Popular low-calorie sweetener carries hidden liver danger
Published in Health & Fitness
The common sugar-free sweetener sorbitol may damage your liver in the same way as the older sweetener fructose, researchers found, triggering processes linked to fatty liver disease in people without a history of drinking alcohol.
“The most surprising finding from the current work is that because sorbitol is essentially ‘one transformation away from fructose,’ it can induce similar effects,” senior author Gary Patti, professor of chemistry, genetics and medicine at Washington University Medicine, told SciTechDaily.
Gut microbes play a key role.
“If you have the right bacteria, turns out, it doesn’t matter,” Patti said. “However, if you don’t have the right bacteria, that’s when it becomes problematic. Because in those conditions, sorbitol doesn’t get degraded and as a result, it is passed on to the liver.”
In studies with zebrafish — whose digestive processes resemble those of humans — researchers from Washington University in St. Louis, Missouri, found that fish with gut biota depleted by antibiotics converted glucose and sorbitol into fructose in the intestines, leading to an unhealthy buildup of fat in the liver.
Sorbitol, touted for its low-calorie count and marketed as diabetes-friendly, behaves much like fructose in the body under these conditions. Fructose, coming in at 4 calories per gram, is popularly used in soft drinks and processed foods because it does not interact with blood insulin. However, it has been strongly tied to liver disease affecting up to 25% of adults and a growing number of younger people.
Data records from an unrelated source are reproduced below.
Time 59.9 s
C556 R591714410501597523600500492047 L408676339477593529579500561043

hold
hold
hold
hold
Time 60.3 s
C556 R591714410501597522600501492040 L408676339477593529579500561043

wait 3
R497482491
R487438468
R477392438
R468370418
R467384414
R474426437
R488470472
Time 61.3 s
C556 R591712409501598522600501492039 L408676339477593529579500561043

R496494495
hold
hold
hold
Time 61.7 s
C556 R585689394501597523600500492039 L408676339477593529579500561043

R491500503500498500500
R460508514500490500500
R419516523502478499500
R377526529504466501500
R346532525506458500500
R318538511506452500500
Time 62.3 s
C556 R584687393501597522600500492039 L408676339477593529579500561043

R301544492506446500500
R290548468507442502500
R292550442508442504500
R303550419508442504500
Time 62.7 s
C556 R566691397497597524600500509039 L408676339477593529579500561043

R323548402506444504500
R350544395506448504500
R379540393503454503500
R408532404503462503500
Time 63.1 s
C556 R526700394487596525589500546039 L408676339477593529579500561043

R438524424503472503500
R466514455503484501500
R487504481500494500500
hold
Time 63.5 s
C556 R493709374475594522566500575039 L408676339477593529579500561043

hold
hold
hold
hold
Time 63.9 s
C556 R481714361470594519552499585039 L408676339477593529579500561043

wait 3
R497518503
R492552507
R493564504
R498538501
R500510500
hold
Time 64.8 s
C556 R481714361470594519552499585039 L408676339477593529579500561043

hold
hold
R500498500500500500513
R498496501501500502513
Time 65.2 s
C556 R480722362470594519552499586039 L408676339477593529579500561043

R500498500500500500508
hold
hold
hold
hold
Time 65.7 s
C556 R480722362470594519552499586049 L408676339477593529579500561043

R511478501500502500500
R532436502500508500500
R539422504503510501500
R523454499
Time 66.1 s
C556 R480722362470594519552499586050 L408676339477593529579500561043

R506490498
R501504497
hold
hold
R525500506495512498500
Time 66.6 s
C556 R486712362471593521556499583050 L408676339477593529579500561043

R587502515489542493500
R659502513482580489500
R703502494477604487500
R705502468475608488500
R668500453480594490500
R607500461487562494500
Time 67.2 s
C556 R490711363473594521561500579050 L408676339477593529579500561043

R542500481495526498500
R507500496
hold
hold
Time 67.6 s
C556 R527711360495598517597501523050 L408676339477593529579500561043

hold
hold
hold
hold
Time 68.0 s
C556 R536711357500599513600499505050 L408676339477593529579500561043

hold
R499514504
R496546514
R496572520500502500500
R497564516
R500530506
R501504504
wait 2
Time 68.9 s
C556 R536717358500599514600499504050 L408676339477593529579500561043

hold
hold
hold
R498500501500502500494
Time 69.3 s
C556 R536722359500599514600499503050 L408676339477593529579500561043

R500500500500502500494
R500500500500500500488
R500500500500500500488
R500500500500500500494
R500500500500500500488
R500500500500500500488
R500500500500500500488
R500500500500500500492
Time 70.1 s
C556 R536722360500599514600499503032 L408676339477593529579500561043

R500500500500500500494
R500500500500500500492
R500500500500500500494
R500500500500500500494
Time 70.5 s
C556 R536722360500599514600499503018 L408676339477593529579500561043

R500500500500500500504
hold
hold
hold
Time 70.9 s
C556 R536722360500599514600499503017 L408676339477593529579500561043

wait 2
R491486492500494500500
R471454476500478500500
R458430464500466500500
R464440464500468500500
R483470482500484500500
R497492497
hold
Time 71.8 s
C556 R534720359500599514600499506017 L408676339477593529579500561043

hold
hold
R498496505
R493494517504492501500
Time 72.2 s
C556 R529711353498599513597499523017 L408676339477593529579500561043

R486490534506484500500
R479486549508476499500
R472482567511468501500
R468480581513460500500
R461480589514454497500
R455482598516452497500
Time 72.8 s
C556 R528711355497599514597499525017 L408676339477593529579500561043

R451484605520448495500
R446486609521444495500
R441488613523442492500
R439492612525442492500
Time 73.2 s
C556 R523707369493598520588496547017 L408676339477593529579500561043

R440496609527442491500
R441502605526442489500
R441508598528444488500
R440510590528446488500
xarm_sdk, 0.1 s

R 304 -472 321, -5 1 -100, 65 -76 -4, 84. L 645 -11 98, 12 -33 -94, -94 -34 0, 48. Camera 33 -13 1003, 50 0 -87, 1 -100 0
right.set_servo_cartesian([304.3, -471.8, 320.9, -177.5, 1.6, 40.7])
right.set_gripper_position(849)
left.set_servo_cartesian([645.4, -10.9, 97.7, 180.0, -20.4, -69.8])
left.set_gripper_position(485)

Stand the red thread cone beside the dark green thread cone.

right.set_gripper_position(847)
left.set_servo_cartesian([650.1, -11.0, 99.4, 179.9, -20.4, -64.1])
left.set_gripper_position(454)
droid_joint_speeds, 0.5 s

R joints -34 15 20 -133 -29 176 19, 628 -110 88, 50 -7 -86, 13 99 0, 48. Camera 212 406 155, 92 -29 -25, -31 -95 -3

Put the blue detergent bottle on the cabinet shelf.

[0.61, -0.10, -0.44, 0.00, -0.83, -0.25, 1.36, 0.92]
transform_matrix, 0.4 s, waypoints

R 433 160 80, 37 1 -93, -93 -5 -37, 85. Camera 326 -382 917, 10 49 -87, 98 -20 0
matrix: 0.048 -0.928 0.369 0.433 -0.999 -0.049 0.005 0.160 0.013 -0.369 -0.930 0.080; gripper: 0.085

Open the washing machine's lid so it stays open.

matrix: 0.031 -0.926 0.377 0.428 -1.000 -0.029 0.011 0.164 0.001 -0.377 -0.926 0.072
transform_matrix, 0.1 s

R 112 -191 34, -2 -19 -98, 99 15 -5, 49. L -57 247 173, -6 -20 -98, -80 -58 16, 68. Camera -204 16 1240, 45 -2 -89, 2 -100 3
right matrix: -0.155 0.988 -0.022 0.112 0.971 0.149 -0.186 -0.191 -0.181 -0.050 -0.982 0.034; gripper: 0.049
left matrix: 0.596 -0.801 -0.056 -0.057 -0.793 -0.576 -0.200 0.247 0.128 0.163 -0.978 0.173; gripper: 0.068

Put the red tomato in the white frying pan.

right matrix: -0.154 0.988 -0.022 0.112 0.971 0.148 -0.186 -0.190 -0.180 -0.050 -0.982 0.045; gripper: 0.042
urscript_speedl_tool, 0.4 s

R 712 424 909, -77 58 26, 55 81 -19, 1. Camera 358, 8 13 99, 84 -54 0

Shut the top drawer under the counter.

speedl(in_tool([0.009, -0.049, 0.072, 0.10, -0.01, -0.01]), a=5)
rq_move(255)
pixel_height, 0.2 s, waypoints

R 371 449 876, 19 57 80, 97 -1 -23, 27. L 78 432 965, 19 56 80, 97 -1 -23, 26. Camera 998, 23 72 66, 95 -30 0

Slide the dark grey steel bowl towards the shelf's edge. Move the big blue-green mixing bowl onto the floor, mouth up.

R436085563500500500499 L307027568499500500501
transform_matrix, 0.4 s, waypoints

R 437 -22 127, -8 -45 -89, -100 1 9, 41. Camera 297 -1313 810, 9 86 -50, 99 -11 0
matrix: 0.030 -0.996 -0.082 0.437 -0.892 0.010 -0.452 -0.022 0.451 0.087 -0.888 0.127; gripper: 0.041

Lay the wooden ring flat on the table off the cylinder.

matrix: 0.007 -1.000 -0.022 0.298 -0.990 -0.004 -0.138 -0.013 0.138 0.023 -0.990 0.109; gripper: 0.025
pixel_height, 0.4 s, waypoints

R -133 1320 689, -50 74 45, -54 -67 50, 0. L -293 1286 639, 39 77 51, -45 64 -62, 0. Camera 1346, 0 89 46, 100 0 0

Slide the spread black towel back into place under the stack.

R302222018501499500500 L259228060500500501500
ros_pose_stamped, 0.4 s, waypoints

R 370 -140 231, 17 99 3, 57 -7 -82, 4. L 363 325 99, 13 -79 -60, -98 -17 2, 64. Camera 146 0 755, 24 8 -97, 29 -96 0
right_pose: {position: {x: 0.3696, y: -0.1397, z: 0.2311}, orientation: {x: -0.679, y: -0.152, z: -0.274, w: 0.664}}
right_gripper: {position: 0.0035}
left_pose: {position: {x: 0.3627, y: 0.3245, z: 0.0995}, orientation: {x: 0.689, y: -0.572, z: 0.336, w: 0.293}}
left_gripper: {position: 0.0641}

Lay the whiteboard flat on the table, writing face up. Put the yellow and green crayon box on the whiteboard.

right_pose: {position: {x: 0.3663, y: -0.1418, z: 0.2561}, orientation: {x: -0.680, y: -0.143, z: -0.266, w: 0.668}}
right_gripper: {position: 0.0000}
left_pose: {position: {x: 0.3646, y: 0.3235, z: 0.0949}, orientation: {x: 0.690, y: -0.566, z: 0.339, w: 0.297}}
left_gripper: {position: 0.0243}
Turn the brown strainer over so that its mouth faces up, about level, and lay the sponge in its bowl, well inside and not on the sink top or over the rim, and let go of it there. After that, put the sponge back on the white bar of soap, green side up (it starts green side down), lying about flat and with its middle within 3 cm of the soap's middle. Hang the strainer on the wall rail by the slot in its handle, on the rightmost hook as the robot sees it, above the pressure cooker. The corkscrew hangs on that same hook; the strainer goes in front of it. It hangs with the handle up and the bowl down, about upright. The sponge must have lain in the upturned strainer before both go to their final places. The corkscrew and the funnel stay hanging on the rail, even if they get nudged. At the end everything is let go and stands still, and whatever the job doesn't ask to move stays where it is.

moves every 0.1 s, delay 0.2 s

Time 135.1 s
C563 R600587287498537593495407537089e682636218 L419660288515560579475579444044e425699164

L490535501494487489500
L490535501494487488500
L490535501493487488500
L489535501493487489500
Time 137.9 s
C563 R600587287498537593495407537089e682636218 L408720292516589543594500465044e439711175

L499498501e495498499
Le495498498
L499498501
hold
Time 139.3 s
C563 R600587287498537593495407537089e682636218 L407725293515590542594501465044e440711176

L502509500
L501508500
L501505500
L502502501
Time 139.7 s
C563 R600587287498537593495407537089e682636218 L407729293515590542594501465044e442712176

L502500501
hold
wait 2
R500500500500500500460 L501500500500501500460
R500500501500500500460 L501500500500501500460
The liver is the largest organ inside the body and is essential to digesting food, storing energy and clearing poisons from the blood. With few symptoms, most people aren’t diagnosed with fatty liver until it advances towards cirrhosis or liver cancer, according to MedlinePlus. People with type 2 diabetes or prediabetic conditions are most at risk, along with factors like obesity, age and high cholesterol and blood pressure. Symptoms can include being excessively tired or having pain in the upper right part of your abdomen.
The research suggests that sorbitol and fructose can be as bad for your liver as excessive drinking — the other main cause of fatty liver disease — while a healthy gut biome helps protect your liver. Regular, low levels of sorbitol are not likely to cause harm, the researchers said.
They published their findings in Science Signaling.